Re: [RFC PATCH] /dev/mem: Disable /dev/mem under TDX guest

From: Nikolay Borisov
Date: Mon Mar 24 2025 - 05:59:35 EST




On 18.03.25 г. 21:06 ч., Dan Williams wrote:
Nikolay Borisov wrote:
If a piece of memory is read from /dev/mem that falls outside of the
System Ram region i.e bios data region the kernel creates a shared
mapping via xlate_dev_mem_ptr() (this behavior was introduced by
9aa6ea69852c ("x86/tdx: Make pages shared in ioremap()"). This results
in a region having both a shared and a private mapping.

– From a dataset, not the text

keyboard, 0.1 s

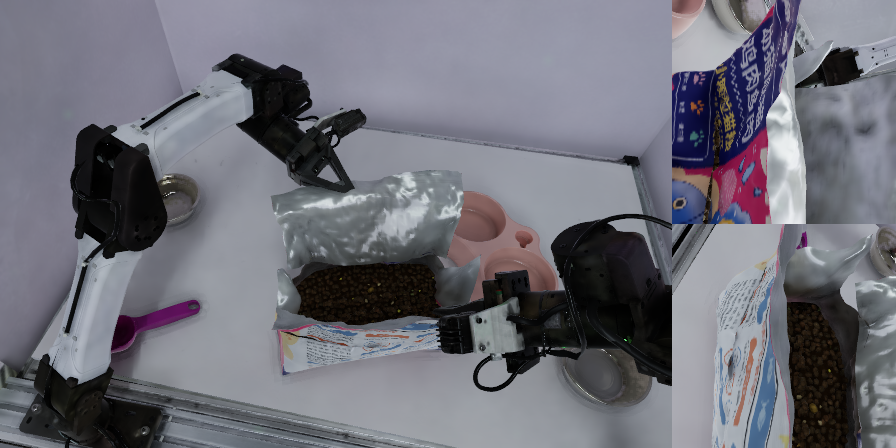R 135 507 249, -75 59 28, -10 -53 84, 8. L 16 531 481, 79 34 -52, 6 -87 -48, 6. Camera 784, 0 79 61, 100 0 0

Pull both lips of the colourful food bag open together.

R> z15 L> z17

Subsequent accesses to this region via the private mapping induce a
SEPT violation and a crash of the VMM. In this particular case the
scenario was a userspace process reading something from the bios data
area at address 0x497 which creates a shared mapping, and a followup
reboot accessing __va(0x472) which access pfn 0 via the private mapping
causing mayhem.

Fix this by simply forbidding access to /dev/mem when running as an TDX
guest.

Signed-off-by: Nikolay Borisov <nik.borisov@xxxxxxxx>
---

Sending this now to hopefully spur up discussion as to how to handle the described
scenario. This was hit on the GCP cloud and was causing their hypervisor to crash.

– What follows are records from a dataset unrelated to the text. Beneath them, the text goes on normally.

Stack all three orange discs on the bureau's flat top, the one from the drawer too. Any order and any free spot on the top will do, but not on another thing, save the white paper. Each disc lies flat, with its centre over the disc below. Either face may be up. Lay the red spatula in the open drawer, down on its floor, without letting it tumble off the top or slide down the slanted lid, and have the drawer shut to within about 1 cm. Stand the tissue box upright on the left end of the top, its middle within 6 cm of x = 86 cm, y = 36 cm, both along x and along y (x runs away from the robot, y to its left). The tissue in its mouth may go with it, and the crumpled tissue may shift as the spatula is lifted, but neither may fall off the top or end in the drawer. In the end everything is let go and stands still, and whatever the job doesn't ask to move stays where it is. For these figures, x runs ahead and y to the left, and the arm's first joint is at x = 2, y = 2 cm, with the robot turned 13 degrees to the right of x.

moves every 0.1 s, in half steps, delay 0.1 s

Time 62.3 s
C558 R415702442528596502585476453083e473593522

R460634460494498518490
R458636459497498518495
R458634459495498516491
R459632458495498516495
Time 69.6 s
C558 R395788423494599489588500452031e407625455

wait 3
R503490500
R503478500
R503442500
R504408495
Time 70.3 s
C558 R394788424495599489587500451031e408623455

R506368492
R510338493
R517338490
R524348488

I guess the most pressing question is what will be the most sensible approach to
eliminate such situations happening in the future:

1. Should we forbid getting a descriptor to /dev/mem (this patch)
2. Skip creating /dev/mem altogether3
3. Possibly tinker with internals of ioremap to ensure that no memory which is
backed by kvm memslots is remapped as shared.

It seems unfortunate that the kernel is allowing conflicting mappings of
the same pfn. Is this not just a track_pfn_remap() bug report? In other
words, whatever established the conflicting private mapping failed to do
a memtype_reserve() with the encryption setting such that
track_pfn_remap() could find it and enforce a consistent mapping.

I'm not an expert into this, but looking at the code it seems memtype_reserve deals with the memory type w.r.t PAT/MTRR i.e the cacheability of the memory, not whether the mapping is consistent w.r.t to other, arbitrary attributes.


Otherwise, kernel_lockdown also disables useful mechanisms like debugfs,
and feels like it does not solve the underlying problem. Not all
ioremap() callers in the kernel are aware of a potential
ioremap_encrypted() dependendency.

4. Eliminate the access to 0x472 from the x86 reboot path, after all we don't
really have a proper bios at that address.
5. Something else ?